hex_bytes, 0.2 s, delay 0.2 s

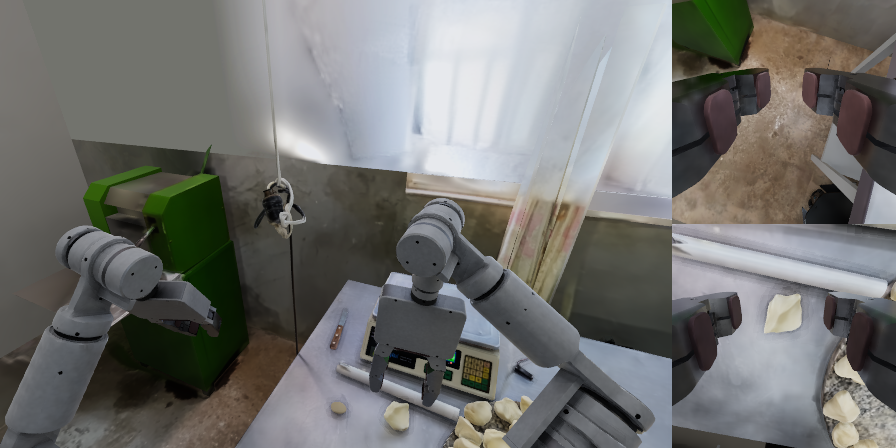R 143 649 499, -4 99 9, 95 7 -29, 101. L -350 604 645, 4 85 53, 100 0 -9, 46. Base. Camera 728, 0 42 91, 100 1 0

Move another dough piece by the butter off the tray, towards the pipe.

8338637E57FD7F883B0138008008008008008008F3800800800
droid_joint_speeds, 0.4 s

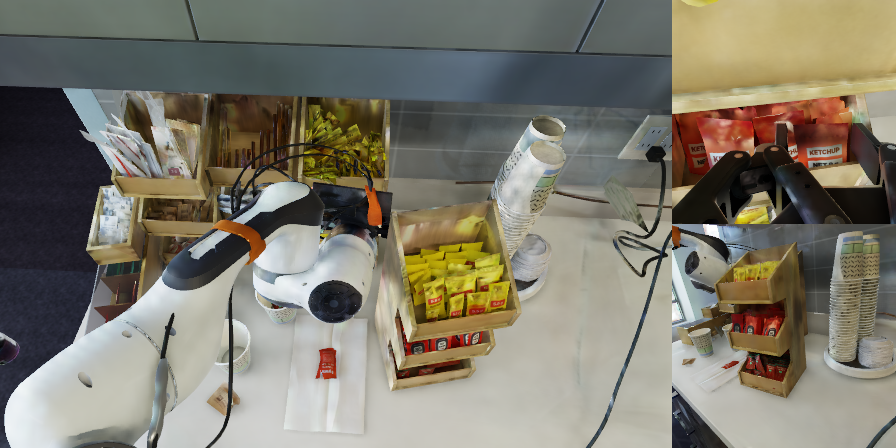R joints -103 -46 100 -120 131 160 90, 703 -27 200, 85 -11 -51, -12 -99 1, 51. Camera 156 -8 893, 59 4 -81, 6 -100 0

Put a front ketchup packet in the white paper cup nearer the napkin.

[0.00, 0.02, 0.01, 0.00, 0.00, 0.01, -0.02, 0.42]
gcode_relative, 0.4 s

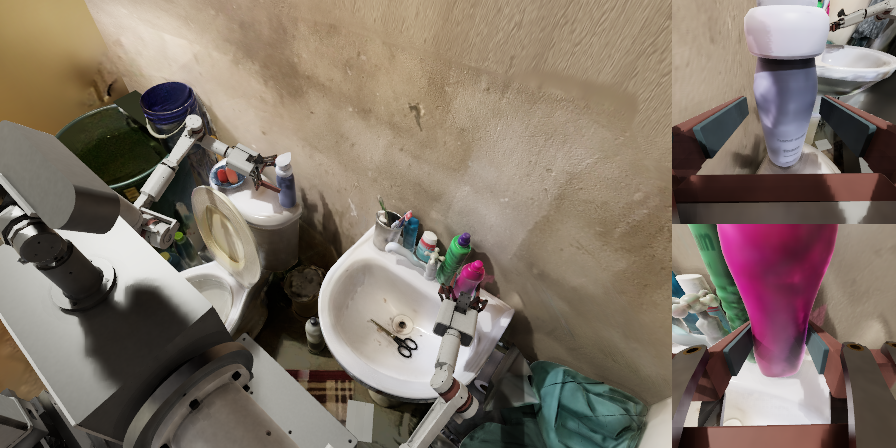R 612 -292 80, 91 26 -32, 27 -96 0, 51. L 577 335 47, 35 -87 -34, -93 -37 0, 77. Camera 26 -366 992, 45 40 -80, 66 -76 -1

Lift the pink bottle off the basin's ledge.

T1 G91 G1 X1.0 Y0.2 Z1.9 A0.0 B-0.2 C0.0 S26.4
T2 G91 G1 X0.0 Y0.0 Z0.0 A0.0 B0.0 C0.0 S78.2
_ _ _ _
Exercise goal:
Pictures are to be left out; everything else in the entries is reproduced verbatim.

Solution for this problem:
hex_bytes, 0.2 s, delay 0.2 s

R 143 649 499, -4 99 9, 95 7 -29, 101. L -350 604 645, 4 85 53, 100 0 -9, 46. Base. Camera 728, 0 42 91, 100 1 0

Move another dough piece by the butter off the tray, towards the pipe.

8338637E57FD7F883B0138008008008008008008F3800800800
droid_joint_speeds, 0.4 s

R joints -103 -46 100 -120 131 160 90, 703 -27 200, 85 -11 -51, -12 -99 1, 51. Camera 156 -8 893, 59 4 -81, 6 -100 0

Put a front ketchup packet in the white paper cup nearer the napkin.

[0.00, 0.02, 0.01, 0.00, 0.00, 0.01, -0.02, 0.42]
gcode_relative, 0.4 s

R 612 -292 80, 91 26 -32, 27 -96 0, 51. L 577 335 47, 35 -87 -34, -93 -37 0, 77. Camera 26 -366 992, 45 40 -80, 66 -76 -1

Lift the pink bottle off the basin's ledge.

T1 G91 G1 X1.0 Y0.2 Z1.9 A0.0 B-0.2 C0.0 S26.4
T2 G91 G1 X0.0 Y0.0 Z0.0 A0.0 B0.0 C0.0 S78.2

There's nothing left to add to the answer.